Mixed-Reality Application:
A key application demonstrated is an XR simulation built in Unity for the Meta Quest 3 headset. This system integrates several components:
- PIP Model: Accessed via the Hugging Face API for generating surreal text responses to user voice input.
- Secondary LLM: Parses PIP's text output into structured JSON specifying elements for 3D visualization (object type, material, color, behavior).
- Speech Interaction: Uses Meta Voice SDK for Text-to-Speech (TTS) to voice PIP's responses and Eleven Labs' API for Speech-to-Text (STT) to process user queries.
- 3D Generation: The structured JSON is sent to the Meshy API to generate 3D meshes in real-time.
- XR Environment: Generated 3D objects ("hallucinations") are spatially anchored in the user's physical environment using passthrough AR. Users interact via hand tracking and voice commands.

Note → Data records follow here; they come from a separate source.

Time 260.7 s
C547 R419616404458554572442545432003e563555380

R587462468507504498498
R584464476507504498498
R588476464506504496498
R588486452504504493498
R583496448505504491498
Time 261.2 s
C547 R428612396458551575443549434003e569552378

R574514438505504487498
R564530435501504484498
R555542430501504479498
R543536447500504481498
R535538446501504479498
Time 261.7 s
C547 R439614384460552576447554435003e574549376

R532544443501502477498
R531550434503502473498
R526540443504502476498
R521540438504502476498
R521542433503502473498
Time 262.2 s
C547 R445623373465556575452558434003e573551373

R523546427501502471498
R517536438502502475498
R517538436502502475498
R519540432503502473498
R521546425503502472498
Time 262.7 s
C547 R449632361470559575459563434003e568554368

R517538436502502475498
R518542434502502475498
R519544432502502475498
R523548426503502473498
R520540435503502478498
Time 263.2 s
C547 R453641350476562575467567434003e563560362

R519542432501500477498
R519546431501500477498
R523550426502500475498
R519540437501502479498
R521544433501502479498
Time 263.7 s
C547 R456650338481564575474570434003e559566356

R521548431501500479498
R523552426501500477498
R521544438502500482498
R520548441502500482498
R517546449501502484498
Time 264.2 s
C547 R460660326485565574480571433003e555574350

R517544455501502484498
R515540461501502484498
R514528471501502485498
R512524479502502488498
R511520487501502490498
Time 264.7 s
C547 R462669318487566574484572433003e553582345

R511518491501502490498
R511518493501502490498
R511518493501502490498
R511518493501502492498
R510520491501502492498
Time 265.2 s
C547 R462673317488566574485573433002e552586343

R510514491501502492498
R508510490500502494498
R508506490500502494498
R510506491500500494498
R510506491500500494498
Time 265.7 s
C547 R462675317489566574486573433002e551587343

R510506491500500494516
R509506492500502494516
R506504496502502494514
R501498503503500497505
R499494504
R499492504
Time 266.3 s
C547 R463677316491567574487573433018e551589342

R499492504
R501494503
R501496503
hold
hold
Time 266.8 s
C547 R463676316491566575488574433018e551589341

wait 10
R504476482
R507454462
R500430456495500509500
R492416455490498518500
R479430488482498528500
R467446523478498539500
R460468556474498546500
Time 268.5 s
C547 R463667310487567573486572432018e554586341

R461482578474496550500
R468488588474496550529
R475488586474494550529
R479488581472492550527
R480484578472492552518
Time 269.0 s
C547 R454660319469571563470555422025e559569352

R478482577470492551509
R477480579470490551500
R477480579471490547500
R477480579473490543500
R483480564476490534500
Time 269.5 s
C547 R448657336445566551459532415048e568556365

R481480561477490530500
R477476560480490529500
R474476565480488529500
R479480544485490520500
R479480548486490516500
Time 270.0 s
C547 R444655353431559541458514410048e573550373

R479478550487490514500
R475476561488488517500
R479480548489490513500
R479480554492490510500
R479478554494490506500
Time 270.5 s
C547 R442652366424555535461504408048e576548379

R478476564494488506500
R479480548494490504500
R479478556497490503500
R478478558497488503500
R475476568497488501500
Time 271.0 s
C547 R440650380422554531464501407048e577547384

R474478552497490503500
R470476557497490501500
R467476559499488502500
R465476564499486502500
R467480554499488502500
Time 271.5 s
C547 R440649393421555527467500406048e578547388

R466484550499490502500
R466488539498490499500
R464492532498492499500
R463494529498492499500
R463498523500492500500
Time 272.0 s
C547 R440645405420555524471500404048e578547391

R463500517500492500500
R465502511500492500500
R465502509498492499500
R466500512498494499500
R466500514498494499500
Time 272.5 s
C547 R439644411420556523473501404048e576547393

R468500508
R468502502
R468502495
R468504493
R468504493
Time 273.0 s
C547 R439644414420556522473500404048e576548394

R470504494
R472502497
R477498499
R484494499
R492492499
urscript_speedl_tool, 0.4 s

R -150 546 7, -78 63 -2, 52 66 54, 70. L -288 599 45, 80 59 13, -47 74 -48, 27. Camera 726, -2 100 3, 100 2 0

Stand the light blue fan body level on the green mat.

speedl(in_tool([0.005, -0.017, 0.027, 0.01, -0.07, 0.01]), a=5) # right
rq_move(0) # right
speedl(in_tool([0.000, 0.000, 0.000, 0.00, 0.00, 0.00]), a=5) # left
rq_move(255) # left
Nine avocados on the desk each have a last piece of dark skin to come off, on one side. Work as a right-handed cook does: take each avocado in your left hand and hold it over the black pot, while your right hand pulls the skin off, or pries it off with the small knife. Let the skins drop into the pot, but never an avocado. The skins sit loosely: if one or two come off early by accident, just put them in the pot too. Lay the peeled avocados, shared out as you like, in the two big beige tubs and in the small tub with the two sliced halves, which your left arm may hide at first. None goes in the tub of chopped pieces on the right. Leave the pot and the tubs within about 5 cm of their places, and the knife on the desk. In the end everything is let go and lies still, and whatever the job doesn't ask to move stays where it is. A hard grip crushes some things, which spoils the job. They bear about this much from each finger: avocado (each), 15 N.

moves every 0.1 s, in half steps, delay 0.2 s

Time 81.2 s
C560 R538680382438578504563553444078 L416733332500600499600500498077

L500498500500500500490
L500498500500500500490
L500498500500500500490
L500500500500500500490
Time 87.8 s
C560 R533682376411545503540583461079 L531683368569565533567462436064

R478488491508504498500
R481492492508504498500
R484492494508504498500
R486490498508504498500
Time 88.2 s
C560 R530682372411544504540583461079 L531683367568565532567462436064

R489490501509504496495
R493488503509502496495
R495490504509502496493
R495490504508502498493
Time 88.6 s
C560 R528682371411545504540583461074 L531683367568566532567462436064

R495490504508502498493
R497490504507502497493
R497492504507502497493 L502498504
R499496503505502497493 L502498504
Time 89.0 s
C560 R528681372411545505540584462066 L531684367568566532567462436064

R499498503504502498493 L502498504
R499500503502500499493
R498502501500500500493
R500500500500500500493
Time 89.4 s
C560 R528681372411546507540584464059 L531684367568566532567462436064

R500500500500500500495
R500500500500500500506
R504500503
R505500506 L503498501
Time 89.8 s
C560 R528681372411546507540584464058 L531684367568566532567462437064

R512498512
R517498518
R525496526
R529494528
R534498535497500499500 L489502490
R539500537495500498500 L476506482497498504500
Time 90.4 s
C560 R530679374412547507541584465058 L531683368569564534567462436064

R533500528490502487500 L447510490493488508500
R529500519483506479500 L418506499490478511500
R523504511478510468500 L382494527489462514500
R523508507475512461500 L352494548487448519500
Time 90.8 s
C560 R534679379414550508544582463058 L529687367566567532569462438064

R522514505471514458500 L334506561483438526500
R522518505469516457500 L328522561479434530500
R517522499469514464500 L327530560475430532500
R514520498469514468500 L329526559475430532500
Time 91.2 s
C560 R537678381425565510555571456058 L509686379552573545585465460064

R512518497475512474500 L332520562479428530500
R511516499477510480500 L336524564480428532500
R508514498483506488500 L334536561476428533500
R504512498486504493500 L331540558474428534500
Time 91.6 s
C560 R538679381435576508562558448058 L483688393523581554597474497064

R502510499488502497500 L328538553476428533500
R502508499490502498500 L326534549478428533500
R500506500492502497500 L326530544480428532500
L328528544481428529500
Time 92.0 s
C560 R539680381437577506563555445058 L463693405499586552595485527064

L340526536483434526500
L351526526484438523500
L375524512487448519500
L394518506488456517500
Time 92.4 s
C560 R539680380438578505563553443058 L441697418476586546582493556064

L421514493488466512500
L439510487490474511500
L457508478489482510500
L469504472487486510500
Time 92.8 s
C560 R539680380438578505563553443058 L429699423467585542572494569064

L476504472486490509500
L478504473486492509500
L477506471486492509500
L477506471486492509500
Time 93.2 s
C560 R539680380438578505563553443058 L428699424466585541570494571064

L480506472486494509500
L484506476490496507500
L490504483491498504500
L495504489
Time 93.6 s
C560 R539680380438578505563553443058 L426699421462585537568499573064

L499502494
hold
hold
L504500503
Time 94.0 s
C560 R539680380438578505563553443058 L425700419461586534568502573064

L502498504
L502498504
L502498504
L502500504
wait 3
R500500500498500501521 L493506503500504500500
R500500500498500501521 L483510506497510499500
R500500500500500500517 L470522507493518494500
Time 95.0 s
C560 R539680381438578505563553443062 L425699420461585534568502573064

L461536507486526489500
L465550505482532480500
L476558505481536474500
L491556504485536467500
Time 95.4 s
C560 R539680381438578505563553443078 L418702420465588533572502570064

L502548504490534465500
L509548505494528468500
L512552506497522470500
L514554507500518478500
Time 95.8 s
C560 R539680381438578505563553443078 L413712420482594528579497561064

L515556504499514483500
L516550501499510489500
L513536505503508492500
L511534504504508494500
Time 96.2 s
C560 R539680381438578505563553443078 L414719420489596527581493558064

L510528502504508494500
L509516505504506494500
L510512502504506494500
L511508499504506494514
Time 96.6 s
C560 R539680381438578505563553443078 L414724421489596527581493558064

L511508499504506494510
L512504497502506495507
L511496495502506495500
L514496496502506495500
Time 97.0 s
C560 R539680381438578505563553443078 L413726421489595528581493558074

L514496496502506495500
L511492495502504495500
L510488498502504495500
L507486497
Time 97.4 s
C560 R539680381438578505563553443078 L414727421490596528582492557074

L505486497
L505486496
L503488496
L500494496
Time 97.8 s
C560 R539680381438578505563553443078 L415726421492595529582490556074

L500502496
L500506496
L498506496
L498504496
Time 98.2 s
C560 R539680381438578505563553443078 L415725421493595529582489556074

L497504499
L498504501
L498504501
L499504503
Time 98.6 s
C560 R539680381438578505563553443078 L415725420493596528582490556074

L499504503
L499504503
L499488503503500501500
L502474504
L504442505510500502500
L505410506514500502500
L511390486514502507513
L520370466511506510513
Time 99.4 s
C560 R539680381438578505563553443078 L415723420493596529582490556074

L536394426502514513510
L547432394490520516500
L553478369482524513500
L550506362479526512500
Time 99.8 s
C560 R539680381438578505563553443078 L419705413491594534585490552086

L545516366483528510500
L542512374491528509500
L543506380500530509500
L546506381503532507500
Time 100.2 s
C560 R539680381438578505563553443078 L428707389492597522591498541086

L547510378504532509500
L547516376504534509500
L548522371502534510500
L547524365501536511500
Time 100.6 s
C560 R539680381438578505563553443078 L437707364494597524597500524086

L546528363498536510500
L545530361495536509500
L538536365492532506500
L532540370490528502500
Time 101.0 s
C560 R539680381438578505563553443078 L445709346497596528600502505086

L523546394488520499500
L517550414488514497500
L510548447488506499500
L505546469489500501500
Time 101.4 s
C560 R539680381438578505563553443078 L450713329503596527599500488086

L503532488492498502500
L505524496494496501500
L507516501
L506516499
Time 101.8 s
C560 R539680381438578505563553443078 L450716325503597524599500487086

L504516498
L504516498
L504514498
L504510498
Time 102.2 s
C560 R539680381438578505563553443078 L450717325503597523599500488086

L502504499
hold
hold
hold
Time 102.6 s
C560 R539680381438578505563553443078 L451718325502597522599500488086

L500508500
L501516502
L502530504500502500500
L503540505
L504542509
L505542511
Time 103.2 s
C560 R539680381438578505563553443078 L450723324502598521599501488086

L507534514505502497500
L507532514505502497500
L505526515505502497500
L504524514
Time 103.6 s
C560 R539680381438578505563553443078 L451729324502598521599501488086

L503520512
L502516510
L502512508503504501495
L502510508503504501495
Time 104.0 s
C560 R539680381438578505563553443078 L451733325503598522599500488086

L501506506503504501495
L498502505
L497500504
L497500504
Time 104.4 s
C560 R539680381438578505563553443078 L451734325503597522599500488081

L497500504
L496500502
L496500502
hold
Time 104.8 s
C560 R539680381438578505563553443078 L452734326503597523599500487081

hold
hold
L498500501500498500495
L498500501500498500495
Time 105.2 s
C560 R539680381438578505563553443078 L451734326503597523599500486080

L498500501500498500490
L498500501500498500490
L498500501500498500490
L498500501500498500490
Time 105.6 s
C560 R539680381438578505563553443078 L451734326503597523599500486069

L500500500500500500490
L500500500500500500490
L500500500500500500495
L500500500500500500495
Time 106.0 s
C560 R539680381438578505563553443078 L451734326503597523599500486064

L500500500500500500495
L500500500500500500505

The workflow (illustrated in Figure 1 of the paper) shows user input -> PIP model -> JSON structuring -> 3D generation/TTS -> XR visualization and interaction.
Conceptual Framework and Observations:
- Consensual Illusions: PIP operates like a "digital magician," creating illusions that users engage with willingly for creative stimulation. This relies on clear context and user consent, distinguishing it from harmful misinformation.
- Creative Domains: The approach is intended for creative fields (writing, design, art, brainstorming) where non-factual or unexpected outputs can be valuable provocations, contrasting with high-stakes domains requiring accuracy (e.g., medicine, law).
- Preliminary User Feedback: Early tests (n=10) suggested users found the surreal outputs "unsettling in a generative way" and like "collaborative misfires" that sparked new ideas and increased engagement by introducing surprise and encouraging creative risk-taking. Visualizations of word embeddings (Figure 2) illustrate the difference between structured, poetic outputs and more fragmented, highly hallucinatory ones.
Ethical Considerations and Future Work:
- Context and Consent: Clear labeling and interface design are crucial to ensure users understand when they are interacting with a model in "imaginative mode" versus "factual mode." Potential solutions include distinct modes or toggles.
- Trust: Normalizing illusions in creative contexts must not undermine trust in AI for factual tasks.
- Future Directions: Refining user interfaces, conducting structured user studies on creativity and engagement, and exploring further applications in interactive art and storytelling.
In essence, the paper proposes a practical method (LoRA fine-tuning on creative datasets) and a conceptual framework (consensual illusion) for harnessing LLM hallucinations as a creative tool, demonstrated through a text interface and an integrated mixed-reality system.